Ethan mouthed to Alzena: "Drunk."
William caught him. "Hey, I'm trying to have a philosophical discussion here. Something I can't do when I'm sober."
"That's because you're too wound up when you're sober," Ethan said.
"Exactly. In our line of work, if you're not wound up, then there's something wrong."
Ethan pressed his lips together. "I won't argue that." He perched on the fountain beside Doug, and Alzena joined him.
"Got some news on Aaron," Doug said after a short sip.
Aaron was another DIA operative who had been embedded in the Islamic State with them. He was recovering in a German hospital from grievous wounds suffered in Kobane. Though Aaron had put on a brave face, acting like his gunshot wounds were nothing, according to William the former Army Ranger had nearly died by the time they'd made it across the Kurdish lines to safety.
Ethan glanced at Doug expectantly.
"His thigh is healing surprisingly well, apparently," Doug said. "But I've heard unwelcome mentions about possible cane use for life."
Ethan shook his head. "What about his shoulder?"
"It's responding positively to surgery," Doug said. "The doctors are saying his arm should have full range of motion back in six to eight months. That's including the three more surgeries he's scheduled for."

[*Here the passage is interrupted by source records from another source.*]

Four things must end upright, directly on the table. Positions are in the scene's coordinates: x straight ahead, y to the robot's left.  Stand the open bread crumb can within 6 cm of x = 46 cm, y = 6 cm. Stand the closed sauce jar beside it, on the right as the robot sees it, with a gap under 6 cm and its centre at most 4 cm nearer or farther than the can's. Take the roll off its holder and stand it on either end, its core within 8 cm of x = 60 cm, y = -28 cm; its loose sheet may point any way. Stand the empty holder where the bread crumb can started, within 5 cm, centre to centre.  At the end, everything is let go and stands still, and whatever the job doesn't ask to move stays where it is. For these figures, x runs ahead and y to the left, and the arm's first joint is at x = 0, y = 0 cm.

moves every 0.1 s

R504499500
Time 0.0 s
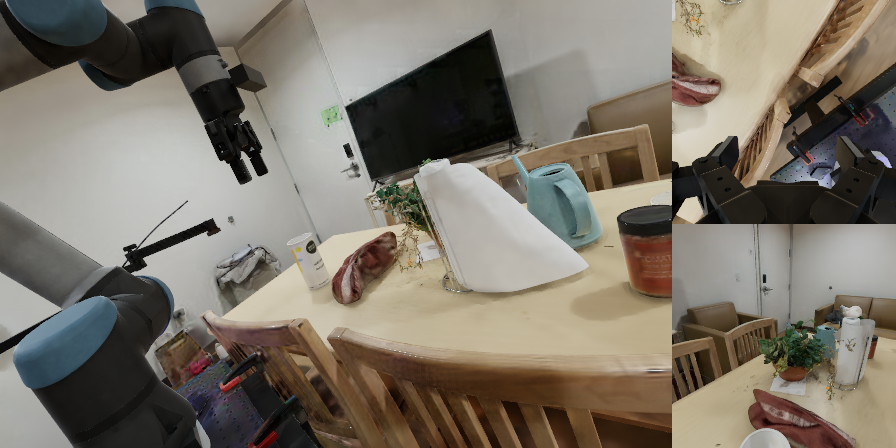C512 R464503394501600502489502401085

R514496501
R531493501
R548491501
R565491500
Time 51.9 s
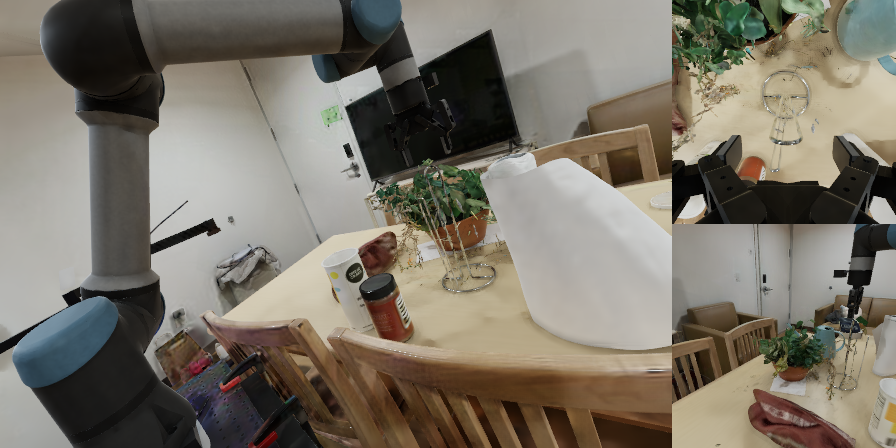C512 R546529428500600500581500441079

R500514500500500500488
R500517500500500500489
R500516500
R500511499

"Good news," Ethan said. When he had seen the injury, Ethan had doubted Aaron would make any sort of recovery at all. His shoulder had been basically destroyed. "The
wonders of medical science."
"Medical science has nothing to do with it," William said. "He's a hell of a fighter. He's not going to let some injury keep him down. And he won't be using no cane."

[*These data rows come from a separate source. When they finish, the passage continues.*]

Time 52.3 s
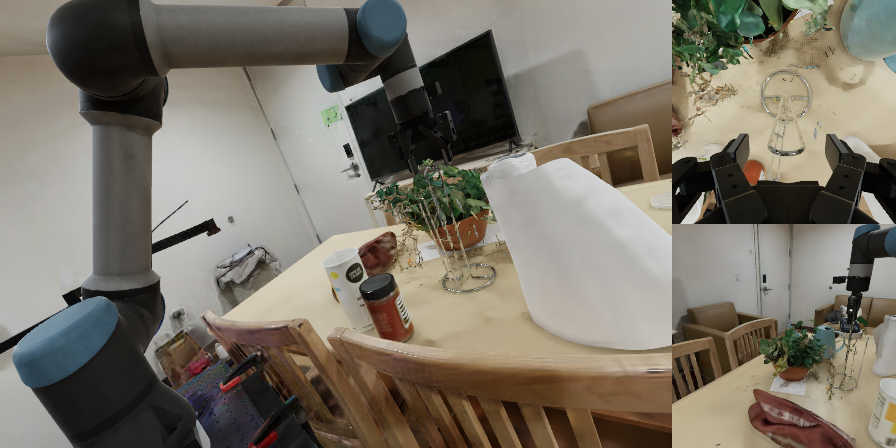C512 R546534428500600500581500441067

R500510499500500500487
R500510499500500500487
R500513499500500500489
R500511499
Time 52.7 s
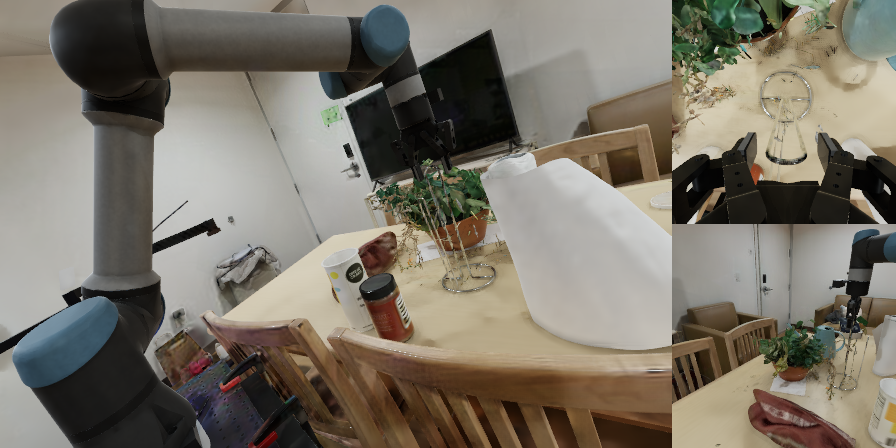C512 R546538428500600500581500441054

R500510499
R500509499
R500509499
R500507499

"He's got heart, that's for damn sure," Ethan agreed.
A gaunt man in his late forties approached. He had a brown beard flecked with gray, a weathered face with sharp lines climbing to his forehead, and dark eyes that could glint with humor one second and cold calculation the next. He would have looked like a street vendor if not for the fatigues.
Battle emir Seyed Baksi.
Three Kurdish deputies, one of them a woman, hovered protectively behind him.
Ethan and the others rose in a sign of respect.
Seyed grinned, shaking each of the operatives' hands in turn. He clutched Alzena's just a little longer than the others, eyes twinkling with obvious attraction. Then he released her hand and spoke in Kurdish.
"He thanks you for helping us in this fight," Alzena translated. "Without you, he fears we would be losing this war."
"Does he mean us, personally?" Ethan said. "Or the airstrikes?"
"Probably the airstrikes," Alzena conceded.
Ethan nodded. Though it pained him to admit it, in truth the operatives weren't making all that big of a difference in the war, not anymore. They had trained the Kurds as well as they could in the art of house-to-house fighting, but more importantly, they'd given them modified LLDR 2H target designators and shown them how to use the devices. Kurdish teams could pick out Islamic State targets for the bombers on their own now. And should the designators ever fall into the hands of the enemy, these versions could be disabled by serial number via a simple radio command.
Yes, Ethan and the others weren't really needed. Doug had already mentioned there was work available in Jordan or Turkey, if Ethan wanted it. That he had stayed as long as he had was only because of one person.